Anna came closer yet, her cheeks glinting. “How about Maria? They won’t hurt Maria?”

“There’s no one left to hurt Maria.”

Openly sobbing now. “Mayrig? Hayrig?”

“Your mother and father will be fine.”

He thought of her family in their beds and wondered at the serenity they might offer her. At her age he hadn’t had much, which meant he’d had nothing to leave behind. As a twelve-year-old, he’d stepped off a truck-stop curb into a dark sedan and blipped off the radar. Back then any gamble was worth the taking. This one had gotten him out of East Baltimore. He’d been to Marrakech and St. Petersburg and Cape Town, and he’d left his mark in blood at every stop. But he’d never had what Anna had waiting for her upstairs. The chill breeze brought with it the realization that he’d devoted his life to preserving for others what he couldn’t have himself.

“The pictures of me,” she said. “They’ll be so ashamed.”

Before leaving Hector’s place, Evan had safed the house, finding little more than construction materials, empty beer bottles, a few hefty dumbbells in the garage. Fast-food wrappers layered a mattress thrown on the floor in one of the bare-bones rooms upstairs where Hector was living during the construction.
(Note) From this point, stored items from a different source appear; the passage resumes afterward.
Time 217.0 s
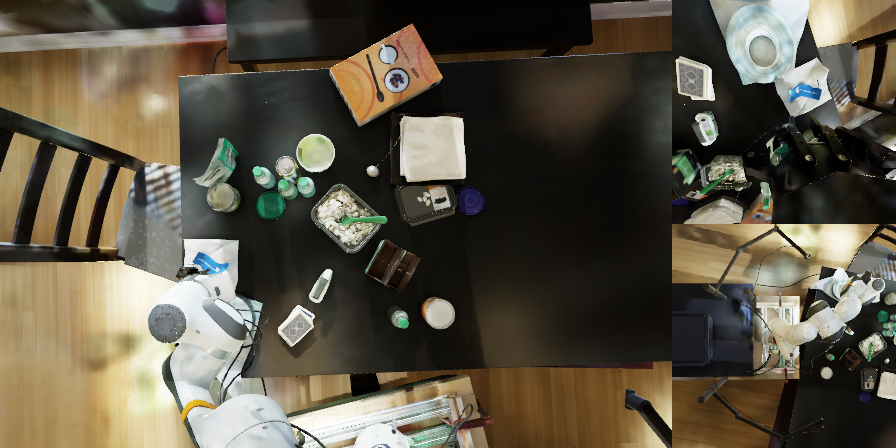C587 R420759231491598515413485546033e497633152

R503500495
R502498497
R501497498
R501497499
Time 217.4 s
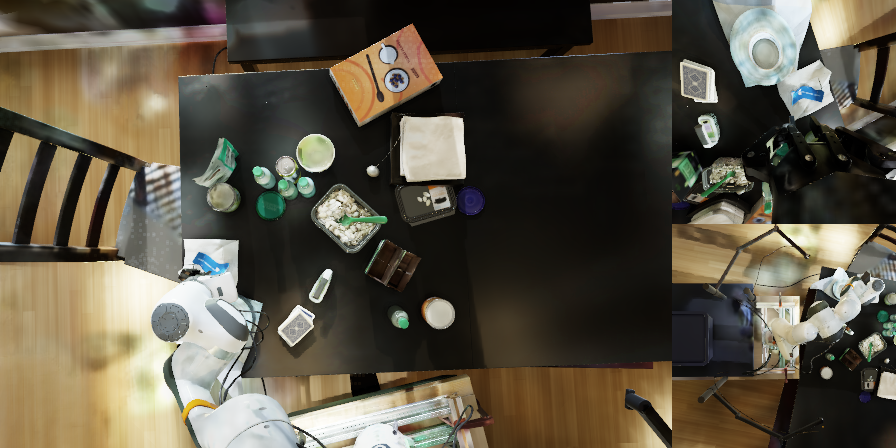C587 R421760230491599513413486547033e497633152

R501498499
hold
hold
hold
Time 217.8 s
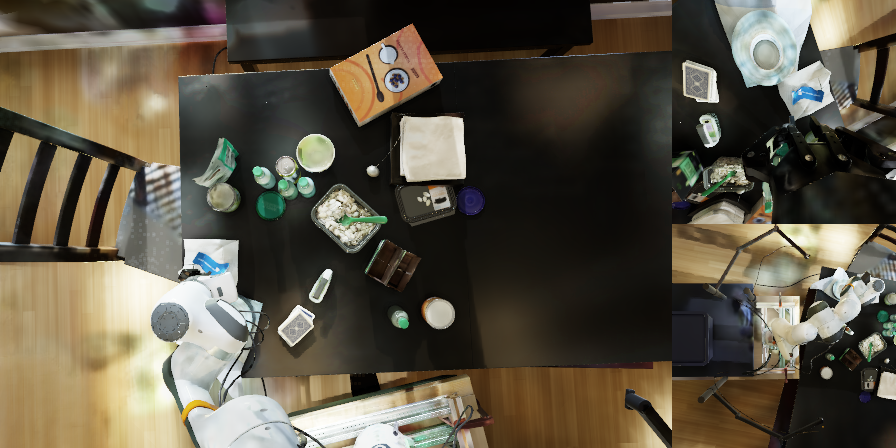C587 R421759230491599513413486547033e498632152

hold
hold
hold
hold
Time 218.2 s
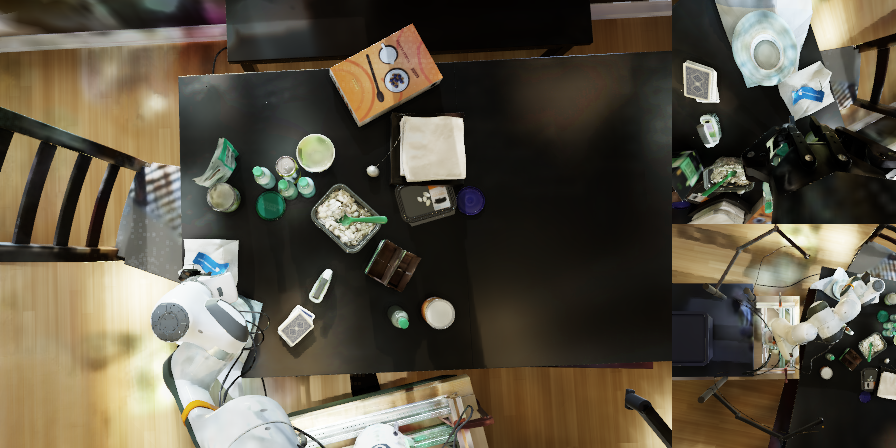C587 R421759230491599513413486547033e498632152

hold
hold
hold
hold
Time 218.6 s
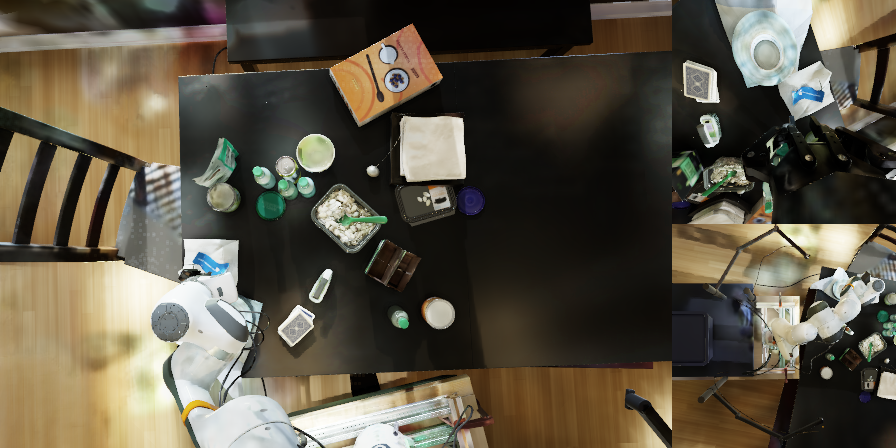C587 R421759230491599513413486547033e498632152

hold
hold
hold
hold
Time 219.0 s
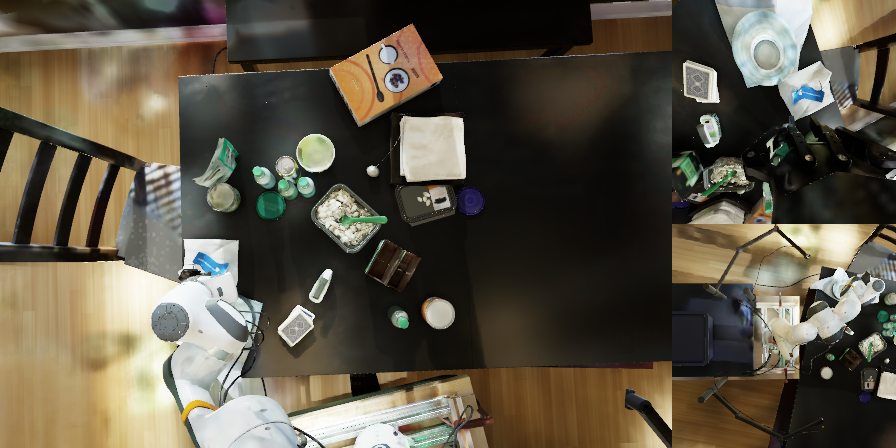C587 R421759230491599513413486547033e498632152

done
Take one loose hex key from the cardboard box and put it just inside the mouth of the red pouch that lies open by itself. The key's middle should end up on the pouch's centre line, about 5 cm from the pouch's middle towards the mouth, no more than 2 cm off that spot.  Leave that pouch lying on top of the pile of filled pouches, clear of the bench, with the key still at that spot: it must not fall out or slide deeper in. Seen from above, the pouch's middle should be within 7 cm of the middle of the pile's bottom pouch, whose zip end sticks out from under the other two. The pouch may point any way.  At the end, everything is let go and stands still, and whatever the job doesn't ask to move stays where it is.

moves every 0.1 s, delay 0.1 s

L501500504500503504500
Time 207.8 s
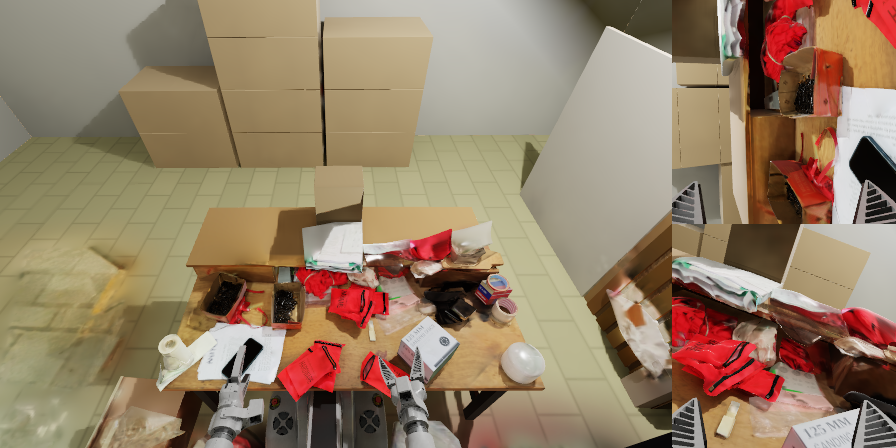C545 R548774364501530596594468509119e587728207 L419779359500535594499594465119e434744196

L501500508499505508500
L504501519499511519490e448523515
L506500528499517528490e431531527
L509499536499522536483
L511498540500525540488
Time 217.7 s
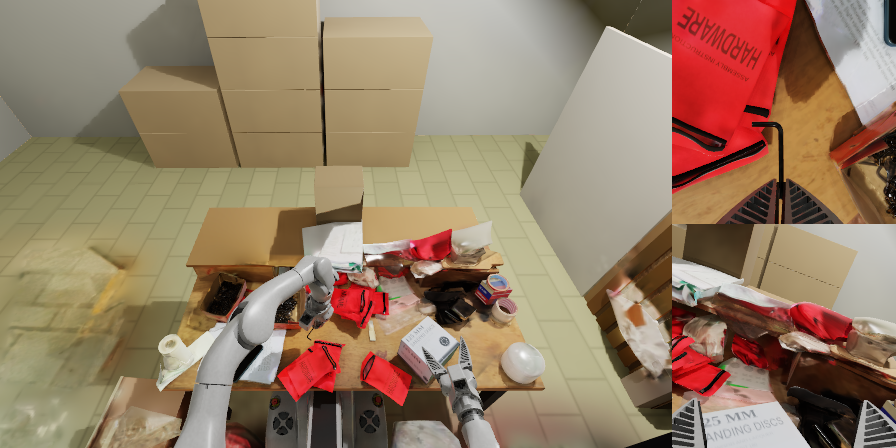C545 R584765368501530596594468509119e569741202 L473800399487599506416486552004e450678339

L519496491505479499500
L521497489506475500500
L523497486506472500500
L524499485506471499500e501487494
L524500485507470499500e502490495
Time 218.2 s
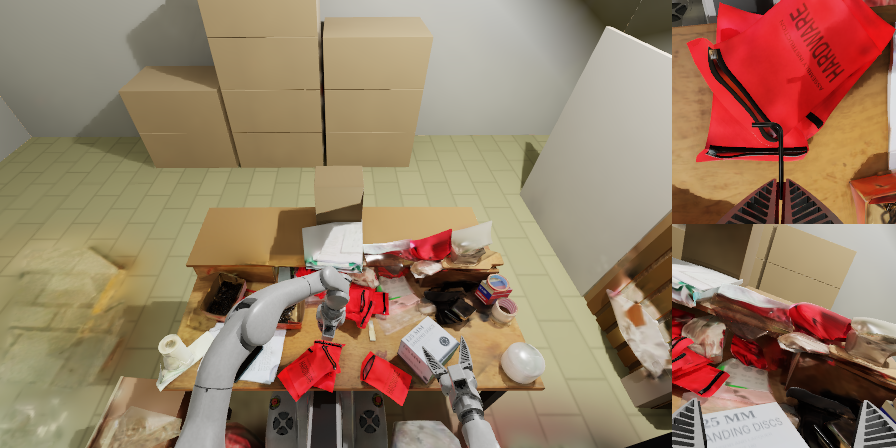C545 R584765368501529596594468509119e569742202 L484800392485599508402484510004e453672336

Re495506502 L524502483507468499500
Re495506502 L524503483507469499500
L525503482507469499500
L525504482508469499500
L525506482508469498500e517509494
Evan had gone back down to the comms center and dragged the considerable body out of the way. Once the cockpit was clear, he spent a few stomach-churning minutes navigating the databases, clicking through the files of past “eligibles” to locate the matching buyers. Client information was sparse and coded, but he forwarded it on to the local FBI field office. But not before wiping all information about Anna Rezian off the servers.